Il distinguait trois types de jouissance musicale : la jouissance sonore, la jouissance musculaire, et la jouissance proprement musicale. Rappelons succinctement comment il les définit :
La jouissance sonore ou auditive est liée à l’excitation des récepteurs sensoriels de l’oreille. Il retenait pour celle-ci deux possibilités, celle ou seule l’intensité est poussé à l’extrême comme dans certaine dérive contemporaine ce qui peut aller jusqu’à la lésion du tympan, et celle qui depuis toujours a accordé à la qualité du timbre l’attention la plus soutenue. On peut situer Ravel aussi dans ce dernier cas. Claude Dorgeuille estimait que c’est l’imaginaire qui domine alors, mais que la dimension réelle n’est pas exclue surtout quand l’intensité sur des stimulations les plus pauvres est valorisée.
La jouissance musculaire serait essentiellement réelle, ce qui explique d’après lui que les interprètes peuvent avec facilité répéter inlassablement des exercices fastidieux.

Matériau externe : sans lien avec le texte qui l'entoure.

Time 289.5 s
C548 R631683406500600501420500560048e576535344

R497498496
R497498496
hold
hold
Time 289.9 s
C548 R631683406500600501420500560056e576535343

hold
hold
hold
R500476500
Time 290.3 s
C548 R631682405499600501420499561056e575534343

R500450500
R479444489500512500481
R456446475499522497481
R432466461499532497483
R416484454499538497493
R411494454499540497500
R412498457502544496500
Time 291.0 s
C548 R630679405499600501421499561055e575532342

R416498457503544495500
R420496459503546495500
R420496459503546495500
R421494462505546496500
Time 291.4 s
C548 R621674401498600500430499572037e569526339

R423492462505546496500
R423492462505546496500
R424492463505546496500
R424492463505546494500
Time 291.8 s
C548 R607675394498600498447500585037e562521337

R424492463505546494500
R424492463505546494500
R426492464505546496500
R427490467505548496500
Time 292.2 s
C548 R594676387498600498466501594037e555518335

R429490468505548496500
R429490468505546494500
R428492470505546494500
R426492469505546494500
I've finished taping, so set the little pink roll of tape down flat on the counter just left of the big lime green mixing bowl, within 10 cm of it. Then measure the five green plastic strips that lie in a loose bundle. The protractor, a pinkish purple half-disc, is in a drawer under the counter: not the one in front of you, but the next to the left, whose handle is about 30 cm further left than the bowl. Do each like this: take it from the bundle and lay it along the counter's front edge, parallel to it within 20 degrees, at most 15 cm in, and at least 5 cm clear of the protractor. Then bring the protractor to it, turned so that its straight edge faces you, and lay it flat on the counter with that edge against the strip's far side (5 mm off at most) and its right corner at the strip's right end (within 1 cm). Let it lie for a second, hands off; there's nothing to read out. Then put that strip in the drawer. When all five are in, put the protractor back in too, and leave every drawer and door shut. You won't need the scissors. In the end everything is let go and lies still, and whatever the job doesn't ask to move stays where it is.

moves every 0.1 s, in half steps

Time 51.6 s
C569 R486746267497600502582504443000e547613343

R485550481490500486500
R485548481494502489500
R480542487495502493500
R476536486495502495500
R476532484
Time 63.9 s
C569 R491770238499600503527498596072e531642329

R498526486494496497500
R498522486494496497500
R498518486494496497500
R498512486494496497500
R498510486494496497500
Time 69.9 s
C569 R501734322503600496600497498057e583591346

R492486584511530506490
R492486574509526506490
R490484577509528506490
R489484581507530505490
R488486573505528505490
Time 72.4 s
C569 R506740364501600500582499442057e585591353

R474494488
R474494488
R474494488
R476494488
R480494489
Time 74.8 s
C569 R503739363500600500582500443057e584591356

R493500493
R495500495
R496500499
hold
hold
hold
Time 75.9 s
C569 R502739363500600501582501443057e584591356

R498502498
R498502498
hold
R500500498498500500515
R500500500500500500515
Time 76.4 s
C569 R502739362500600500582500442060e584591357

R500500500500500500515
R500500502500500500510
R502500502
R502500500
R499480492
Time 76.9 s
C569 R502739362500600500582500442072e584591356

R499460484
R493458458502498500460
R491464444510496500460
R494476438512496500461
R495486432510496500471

Et enfin la jouissance proprement musicale qui serait foncièrement imaginaire, alors que l’organisation du discours musical va lui donner une valeur symbolique.
C’est l’hypothèse que j’ai essayé de faire valoir avec cette référence à la quarte, ce qui donnerait une signature remarquable à cette œuvre de Ravel. Il me semble que son écriture musicale vient servir au plus près le livret de Colette ; il n’y a pas de réponse du côté de l’Autre maternel, et la partition musicale ne résout pas les tensions entre rythme et mélodie mais laisse l’auditeur y apporter la suite qui lui sied, lui laissant en quelque sorte pour une part l’interprétation à donner : C’est à lui de jouer !
Alors la jouissance musicale on pourra convenir à suivre Claude Dorgeuille qu’elle relève ici de l’effet de sens que chacun produira par sa réception et son interprétation de l’œuvre de Ravel, et que c’est la partition qui vient lui donner son assise symbolique dans la mesure où cette écriture vient cerner au plus près les mouvements pulsionnels aussi bien de l’Enfant que l’infantile de tout un chacun, mais en en déplaçant ainsi l’enjeux en lui donnant la dignité d’une œuvre musicale.